Sono sul treno che mi porterà in Kazakhstan, gli ultimi giorni in Russia sono stati come un film. Non ho potuto fare altro che giocare la mia parte e fare in modo che i cavalli fossero affidati alle cure di cui avranno bisogno nei prossimi tre mesi. Ho affidato i cavalli a persone che possono occuparsi davvero di loro. Non è gente di cavalli. É gente che non avrebbe mai pensato di prendersi cura di due cavalli mongoli. Sono arrivata a questo monastero grazie a una catena di incontri che era cominciata a Gorno Altajisk tre mesi fa.

Norlan, il celebre autista kazako che solca la Russia alla velocità di un dito sulla mappa dell’Eurasia e padre Feofan che varca la stessa soglia della stessa Chiesa nello stesso monastero, molte volte nello stesso giorno.
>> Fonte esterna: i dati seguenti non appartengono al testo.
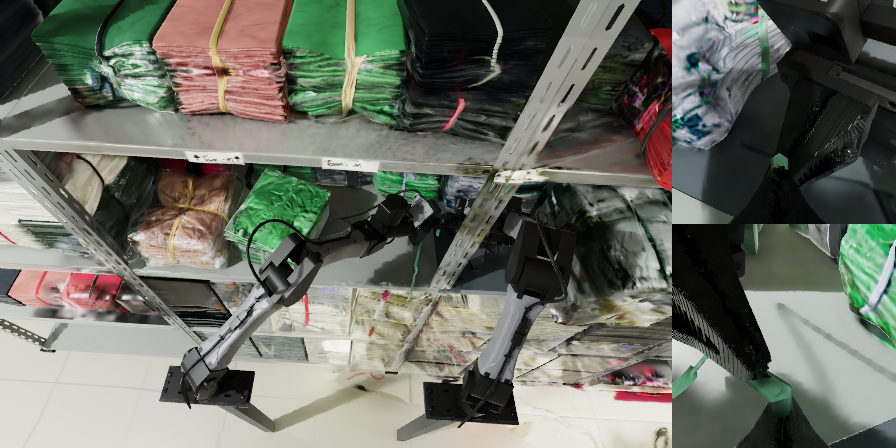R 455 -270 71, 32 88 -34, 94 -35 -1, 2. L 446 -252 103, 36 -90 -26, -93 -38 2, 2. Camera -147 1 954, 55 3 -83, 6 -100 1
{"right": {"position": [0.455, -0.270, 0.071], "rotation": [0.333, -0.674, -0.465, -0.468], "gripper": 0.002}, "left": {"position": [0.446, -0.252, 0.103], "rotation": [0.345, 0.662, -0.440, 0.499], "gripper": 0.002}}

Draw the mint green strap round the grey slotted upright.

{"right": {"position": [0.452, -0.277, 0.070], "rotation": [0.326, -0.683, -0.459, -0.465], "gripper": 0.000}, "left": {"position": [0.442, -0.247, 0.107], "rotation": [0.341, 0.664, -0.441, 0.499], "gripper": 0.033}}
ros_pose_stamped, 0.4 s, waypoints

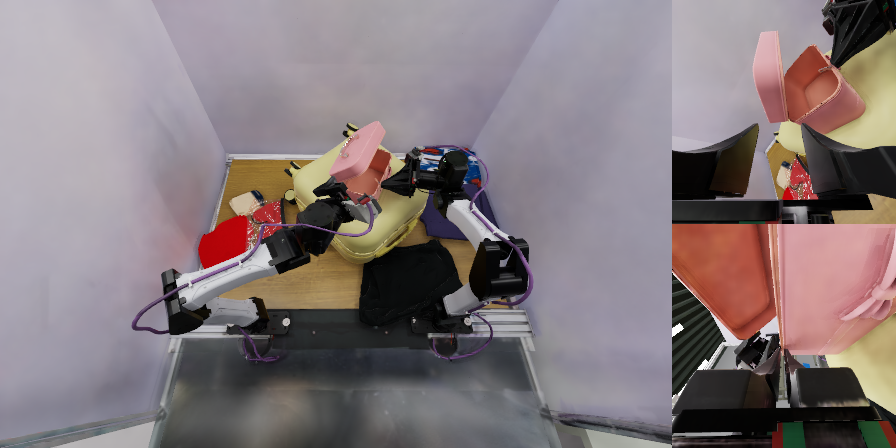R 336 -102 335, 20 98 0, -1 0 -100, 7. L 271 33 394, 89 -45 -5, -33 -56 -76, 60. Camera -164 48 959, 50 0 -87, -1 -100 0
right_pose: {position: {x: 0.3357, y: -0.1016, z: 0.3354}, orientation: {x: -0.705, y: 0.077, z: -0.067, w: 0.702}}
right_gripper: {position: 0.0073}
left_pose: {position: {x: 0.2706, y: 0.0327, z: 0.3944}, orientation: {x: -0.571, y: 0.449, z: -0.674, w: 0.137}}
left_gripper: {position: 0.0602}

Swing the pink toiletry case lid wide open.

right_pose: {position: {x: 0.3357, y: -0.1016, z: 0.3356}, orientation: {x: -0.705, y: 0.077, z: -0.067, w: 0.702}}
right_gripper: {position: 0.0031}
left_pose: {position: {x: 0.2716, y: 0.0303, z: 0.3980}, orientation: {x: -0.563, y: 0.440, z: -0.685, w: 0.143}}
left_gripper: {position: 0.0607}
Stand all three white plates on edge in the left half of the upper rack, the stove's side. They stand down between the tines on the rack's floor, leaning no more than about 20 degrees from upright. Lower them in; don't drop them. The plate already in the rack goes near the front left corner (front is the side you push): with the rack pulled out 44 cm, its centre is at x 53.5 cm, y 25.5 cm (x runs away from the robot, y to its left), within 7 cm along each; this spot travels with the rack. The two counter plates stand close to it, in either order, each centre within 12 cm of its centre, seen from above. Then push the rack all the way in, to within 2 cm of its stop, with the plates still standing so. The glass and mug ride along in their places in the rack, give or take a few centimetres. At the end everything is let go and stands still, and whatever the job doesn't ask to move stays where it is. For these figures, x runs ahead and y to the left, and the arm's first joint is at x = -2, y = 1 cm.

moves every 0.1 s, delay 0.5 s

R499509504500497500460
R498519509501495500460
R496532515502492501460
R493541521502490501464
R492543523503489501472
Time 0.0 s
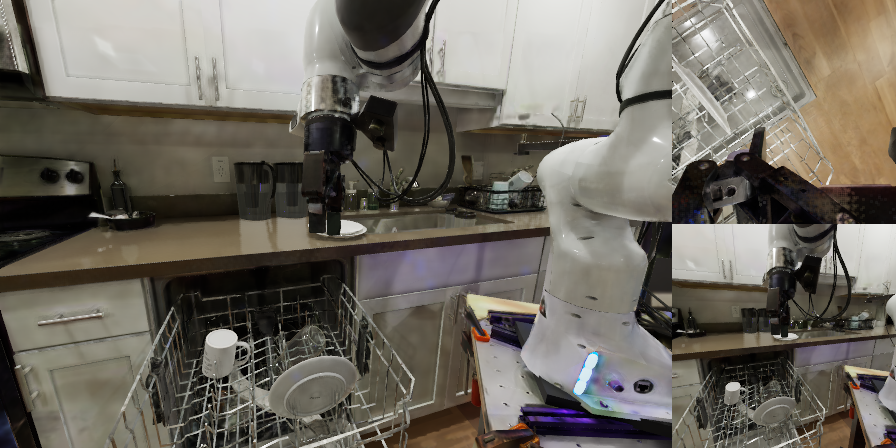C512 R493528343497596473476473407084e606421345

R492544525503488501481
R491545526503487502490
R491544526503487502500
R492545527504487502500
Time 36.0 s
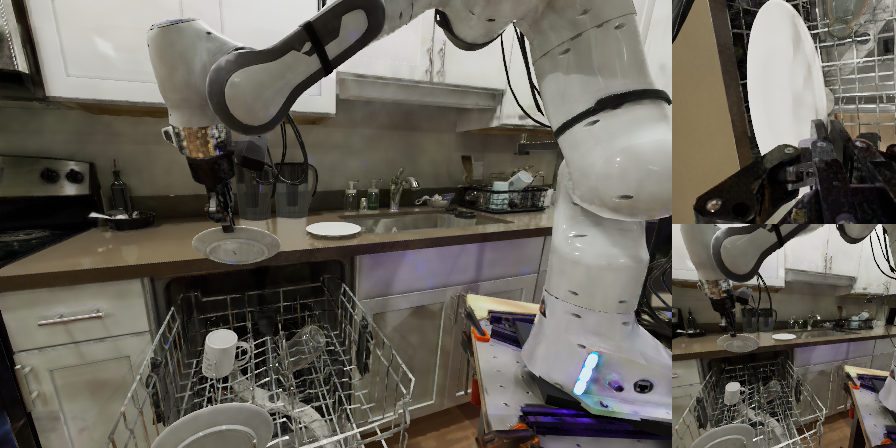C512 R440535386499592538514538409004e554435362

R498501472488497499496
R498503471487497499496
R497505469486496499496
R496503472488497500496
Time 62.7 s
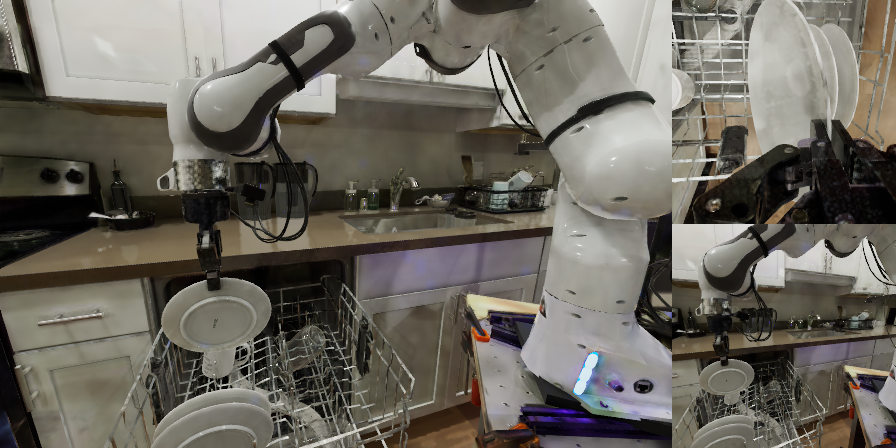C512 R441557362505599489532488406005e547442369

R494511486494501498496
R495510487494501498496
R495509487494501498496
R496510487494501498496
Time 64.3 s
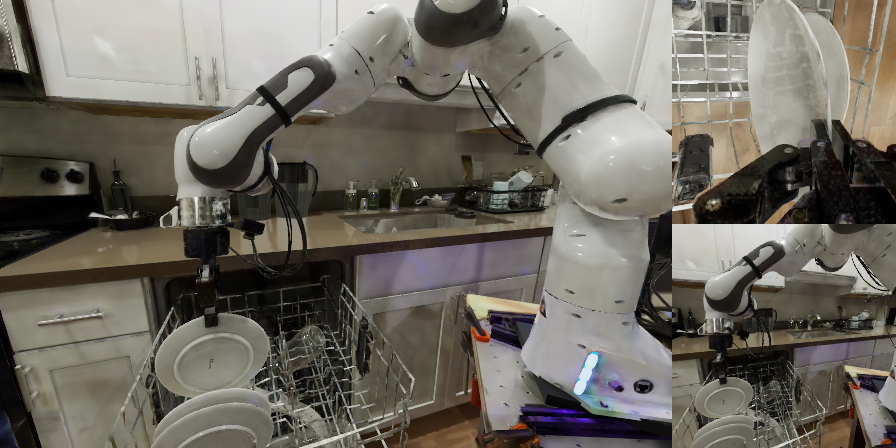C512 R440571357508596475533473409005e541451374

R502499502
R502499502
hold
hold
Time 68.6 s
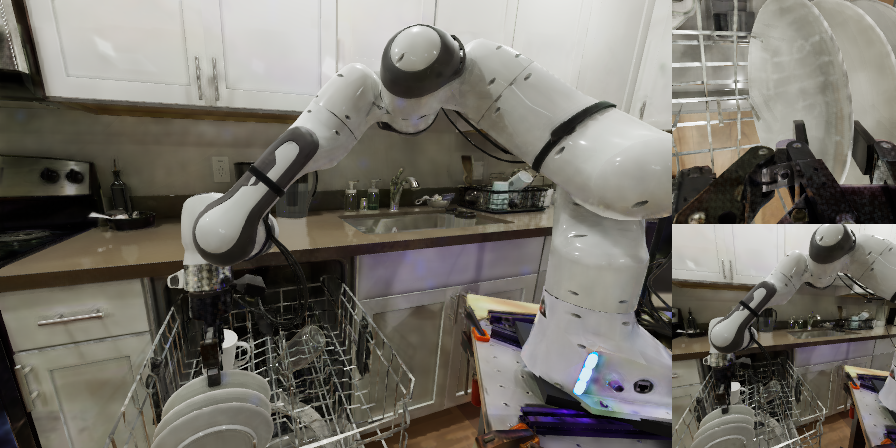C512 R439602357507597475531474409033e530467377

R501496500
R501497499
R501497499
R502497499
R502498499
Ogni volta all’unisono con molti uomini come lui che ripetono le stesse parole da centinaia di anni. Il loro viaggio nella parola sostiene cose reali ancora più distanti di Rostov e Vladivostok.
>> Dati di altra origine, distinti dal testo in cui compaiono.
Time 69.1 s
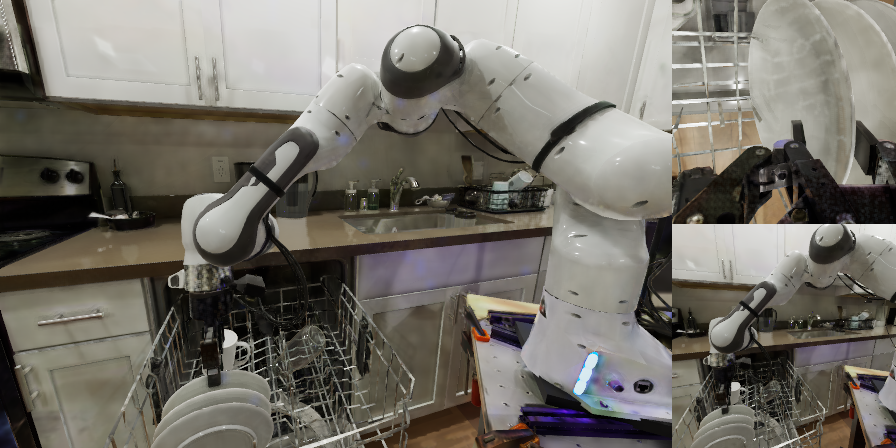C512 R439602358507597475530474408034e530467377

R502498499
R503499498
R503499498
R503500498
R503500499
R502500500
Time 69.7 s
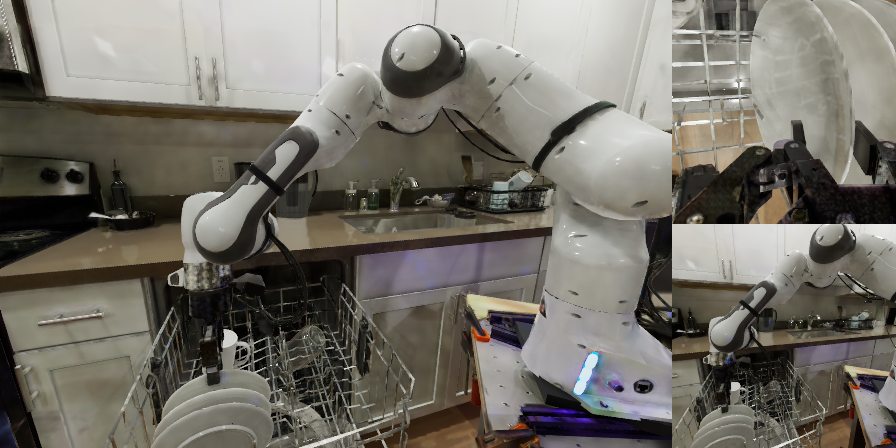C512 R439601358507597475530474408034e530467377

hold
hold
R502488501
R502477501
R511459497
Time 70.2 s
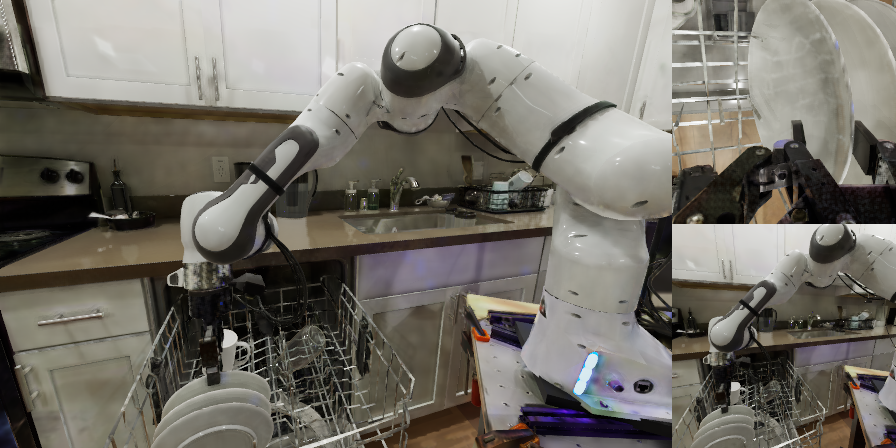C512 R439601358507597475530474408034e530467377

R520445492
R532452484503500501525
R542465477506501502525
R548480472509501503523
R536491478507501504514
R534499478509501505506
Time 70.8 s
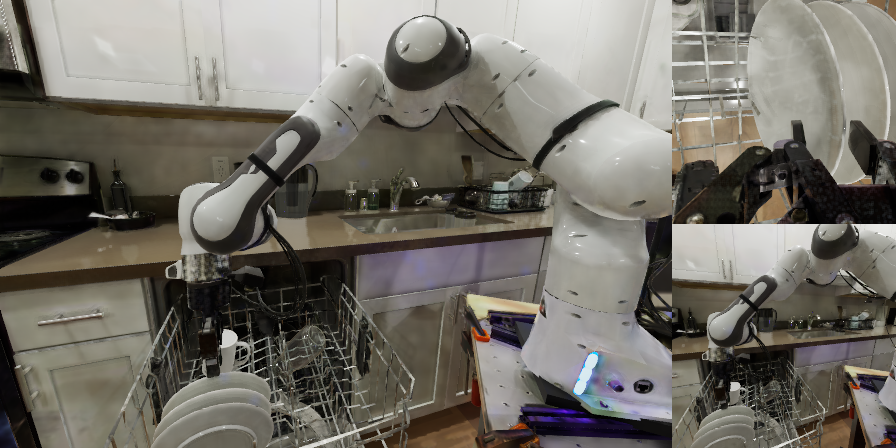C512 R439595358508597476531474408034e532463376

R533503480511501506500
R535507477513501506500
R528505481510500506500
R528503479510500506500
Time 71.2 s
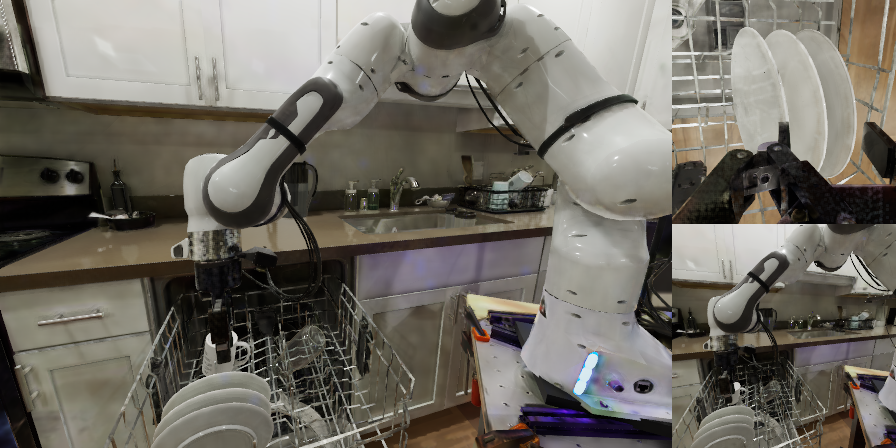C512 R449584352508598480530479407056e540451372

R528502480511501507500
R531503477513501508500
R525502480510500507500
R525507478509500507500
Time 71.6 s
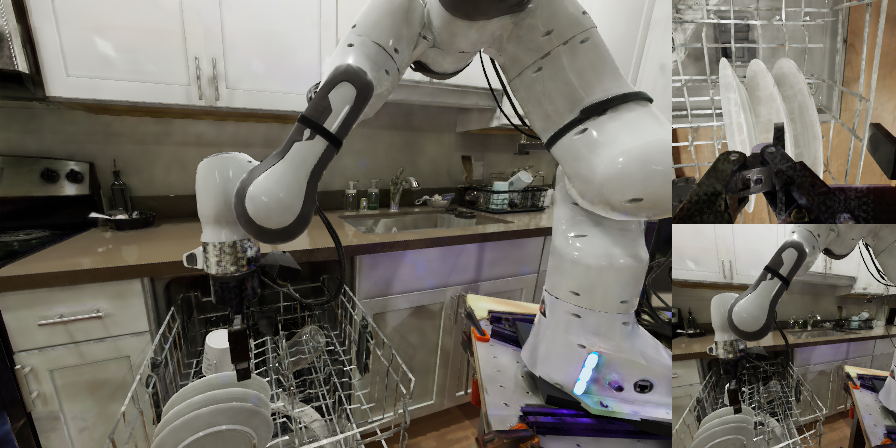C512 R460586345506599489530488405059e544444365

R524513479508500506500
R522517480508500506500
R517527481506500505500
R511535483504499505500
Parto con molte domande. Quando ero andata a Santiago credevo di essere partita per un pellegrinaggio e ho imparato a viaggiare. Quando sono partita per questa avventura, credevo di essere partita per un viaggio che sta diventando un pellegrinaggio.
Inutile addentrarsi in questo labirinto. Annoto solo gli anelli della catena.
Stazione degli autobus di Gorno Altajisk: incontro con Pit, lui e la sua famiglia diventano una bella amicizia.
L’ultima volta che ci siamo visti eravamo ad Aia, ospiti di Ivan che é il parroco ortodosso di quel villaggio.

Dalla Repubblica di Altai a Saratov, molte cose sono successe grazie all’incontro con Pit e Marina, ogni volta che un anello si aggiunge alla preziosa catena che mi lega a loro, mi chiedo cosa sarebbe stato questo viaggio se quel giorno fossi arrivata a Gorno Altai un minuto dopo.

Lui mi ha indirizzato a Karabennikovo, monastero ortodosso sulla mia rotta. Mi ci sono fermata un giorno, il monastero é stato vicino al viaggio anche quando ormai ero lontana.
Ci sono state molte persone che prima di partire mi hanno detto di avere ganci dove volevo far passare l’inverno ai cavalli per evitare la grana della frontiera Russia- Kazakhstan e Kazakhstan- Russia. Nessuna di quelle parole è diventata realtà. Quando sono arrivata all’ippodromo della città, ho dovuto ricaricare i cavalli sul camion e ripartire per ‘Nonsodove’. Mentre l’autista mi guardava con aria interrogativa e io non sapevo dove sbattere la testa, Vadim ha telefonato diverse volte da Karabennikovo e mi ha proposto di trovare una soluzione con l’aiuto dei monaci di un monastero non lontano da dove mi trovavo. Un luogo fuori dal tempo e forse anche fuori dallo spazio ha accolto i cavalli a braccia aperte. Padre Feofan ci aspettava, avvisato da Vadim, padre Ioann è venuto con me all’ufficio dell’ispettore veterinario per registrare ufficialmente che sta ospitando due cavalli mongoli in transito verso l’Europa. Mentre sarò lontana ci saranno tutti i controlli che renderanno possibile continuare il viaggio. Loro adesso hanno un tetto e io sto tornando verso casa.

La freccia è lì, pronta a riprendere il viaggio.
Il Kazakhstan sarà un’avventura vicina ai cavalli ma senza cavalli.